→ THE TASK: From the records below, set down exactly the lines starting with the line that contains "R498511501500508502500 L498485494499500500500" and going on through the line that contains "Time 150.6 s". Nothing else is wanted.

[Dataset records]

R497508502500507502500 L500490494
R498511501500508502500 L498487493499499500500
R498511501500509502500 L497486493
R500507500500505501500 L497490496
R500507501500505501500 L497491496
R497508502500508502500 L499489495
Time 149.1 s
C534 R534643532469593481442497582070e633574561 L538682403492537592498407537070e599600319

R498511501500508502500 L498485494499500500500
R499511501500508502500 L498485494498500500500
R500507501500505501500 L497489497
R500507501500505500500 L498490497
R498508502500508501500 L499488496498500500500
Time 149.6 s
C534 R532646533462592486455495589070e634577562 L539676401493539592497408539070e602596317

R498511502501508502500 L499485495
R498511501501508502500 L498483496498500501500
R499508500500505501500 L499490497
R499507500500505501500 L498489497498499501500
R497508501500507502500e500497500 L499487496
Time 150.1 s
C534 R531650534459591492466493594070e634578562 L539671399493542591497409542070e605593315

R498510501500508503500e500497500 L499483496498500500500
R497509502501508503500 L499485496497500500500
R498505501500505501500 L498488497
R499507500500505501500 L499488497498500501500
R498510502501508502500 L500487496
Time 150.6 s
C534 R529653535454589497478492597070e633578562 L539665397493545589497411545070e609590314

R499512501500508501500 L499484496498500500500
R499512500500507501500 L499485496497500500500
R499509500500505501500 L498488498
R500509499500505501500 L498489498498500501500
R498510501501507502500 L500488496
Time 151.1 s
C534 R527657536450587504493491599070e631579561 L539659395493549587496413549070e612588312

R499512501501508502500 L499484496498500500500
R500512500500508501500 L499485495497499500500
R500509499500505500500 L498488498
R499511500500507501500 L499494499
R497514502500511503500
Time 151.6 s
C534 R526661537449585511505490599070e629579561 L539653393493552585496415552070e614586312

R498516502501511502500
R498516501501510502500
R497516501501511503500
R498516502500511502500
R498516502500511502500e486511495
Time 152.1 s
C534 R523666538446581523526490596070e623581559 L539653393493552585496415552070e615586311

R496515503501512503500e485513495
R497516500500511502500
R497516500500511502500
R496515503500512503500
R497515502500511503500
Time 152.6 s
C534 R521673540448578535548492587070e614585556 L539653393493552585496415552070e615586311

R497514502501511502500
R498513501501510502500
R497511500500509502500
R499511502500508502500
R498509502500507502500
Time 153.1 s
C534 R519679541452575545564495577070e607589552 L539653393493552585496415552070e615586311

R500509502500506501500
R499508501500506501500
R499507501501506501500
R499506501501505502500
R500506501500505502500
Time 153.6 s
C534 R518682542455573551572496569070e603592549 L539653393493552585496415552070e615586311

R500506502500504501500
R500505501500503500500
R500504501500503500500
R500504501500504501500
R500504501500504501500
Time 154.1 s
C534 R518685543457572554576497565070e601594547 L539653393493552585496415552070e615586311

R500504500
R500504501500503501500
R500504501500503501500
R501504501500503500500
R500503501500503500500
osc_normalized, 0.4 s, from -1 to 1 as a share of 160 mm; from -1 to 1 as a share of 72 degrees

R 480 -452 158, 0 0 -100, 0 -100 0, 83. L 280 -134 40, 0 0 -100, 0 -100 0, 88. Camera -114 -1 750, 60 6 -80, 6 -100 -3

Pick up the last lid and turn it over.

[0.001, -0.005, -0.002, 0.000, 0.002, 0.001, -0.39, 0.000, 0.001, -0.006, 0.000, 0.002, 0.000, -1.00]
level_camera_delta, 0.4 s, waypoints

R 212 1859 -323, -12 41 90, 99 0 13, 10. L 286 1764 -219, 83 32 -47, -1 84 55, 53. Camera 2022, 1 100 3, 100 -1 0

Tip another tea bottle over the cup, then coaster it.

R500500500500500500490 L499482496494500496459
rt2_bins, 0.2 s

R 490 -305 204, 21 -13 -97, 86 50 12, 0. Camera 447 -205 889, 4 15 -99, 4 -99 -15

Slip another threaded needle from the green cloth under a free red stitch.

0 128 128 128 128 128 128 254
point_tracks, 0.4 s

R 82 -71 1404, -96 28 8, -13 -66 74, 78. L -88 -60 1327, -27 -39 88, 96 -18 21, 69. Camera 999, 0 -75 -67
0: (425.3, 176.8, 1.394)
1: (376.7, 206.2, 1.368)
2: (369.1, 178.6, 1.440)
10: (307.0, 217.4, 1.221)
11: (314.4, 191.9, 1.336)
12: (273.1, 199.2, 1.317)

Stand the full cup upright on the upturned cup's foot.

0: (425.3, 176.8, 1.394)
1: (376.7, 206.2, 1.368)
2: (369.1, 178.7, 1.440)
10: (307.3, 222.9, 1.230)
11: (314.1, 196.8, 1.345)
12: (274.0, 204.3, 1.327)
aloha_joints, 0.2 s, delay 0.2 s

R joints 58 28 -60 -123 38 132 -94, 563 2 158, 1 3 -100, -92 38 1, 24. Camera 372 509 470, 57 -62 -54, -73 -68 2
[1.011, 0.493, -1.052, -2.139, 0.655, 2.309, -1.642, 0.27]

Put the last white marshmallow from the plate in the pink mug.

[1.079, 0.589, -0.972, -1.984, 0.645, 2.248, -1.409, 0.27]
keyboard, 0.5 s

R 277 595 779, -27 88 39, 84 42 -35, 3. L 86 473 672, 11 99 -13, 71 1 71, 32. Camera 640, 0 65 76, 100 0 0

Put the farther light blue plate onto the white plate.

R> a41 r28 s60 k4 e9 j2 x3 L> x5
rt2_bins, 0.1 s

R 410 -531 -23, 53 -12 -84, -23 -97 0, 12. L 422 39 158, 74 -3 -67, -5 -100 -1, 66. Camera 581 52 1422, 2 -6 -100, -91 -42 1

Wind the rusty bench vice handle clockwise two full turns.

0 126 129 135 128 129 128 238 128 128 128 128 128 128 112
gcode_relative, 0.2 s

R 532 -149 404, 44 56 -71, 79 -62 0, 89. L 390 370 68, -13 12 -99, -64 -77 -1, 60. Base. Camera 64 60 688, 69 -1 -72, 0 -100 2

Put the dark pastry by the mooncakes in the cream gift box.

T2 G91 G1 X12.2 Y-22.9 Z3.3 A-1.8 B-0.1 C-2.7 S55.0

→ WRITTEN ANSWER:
R498511501500508502500 L498485494499500500500
R499511501500508502500 L498485494498500500500
R500507501500505501500 L497489497
R500507501500505500500 L498490497
R498508502500508501500 L499488496498500500500
Time 149.6 s
C534 R532646533462592486455495589070e634577562 L539676401493539592497408539070e602596317

R498511502501508502500 L499485495
R498511501501508502500 L498483496498500501500
R499508500500505501500 L499490497
R499507500500505501500 L498489497498499501500
R497508501500507502500e500497500 L499487496
Time 150.1 s
C534 R531650534459591492466493594070e634578562 L539671399493542591497409542070e605593315

R498510501500508503500e500497500 L499483496498500500500
R497509502501508503500 L499485496497500500500
R498505501500505501500 L498488497
R499507500500505501500 L499488497498500501500
R498510502501508502500 L500487496
Time 150.6 s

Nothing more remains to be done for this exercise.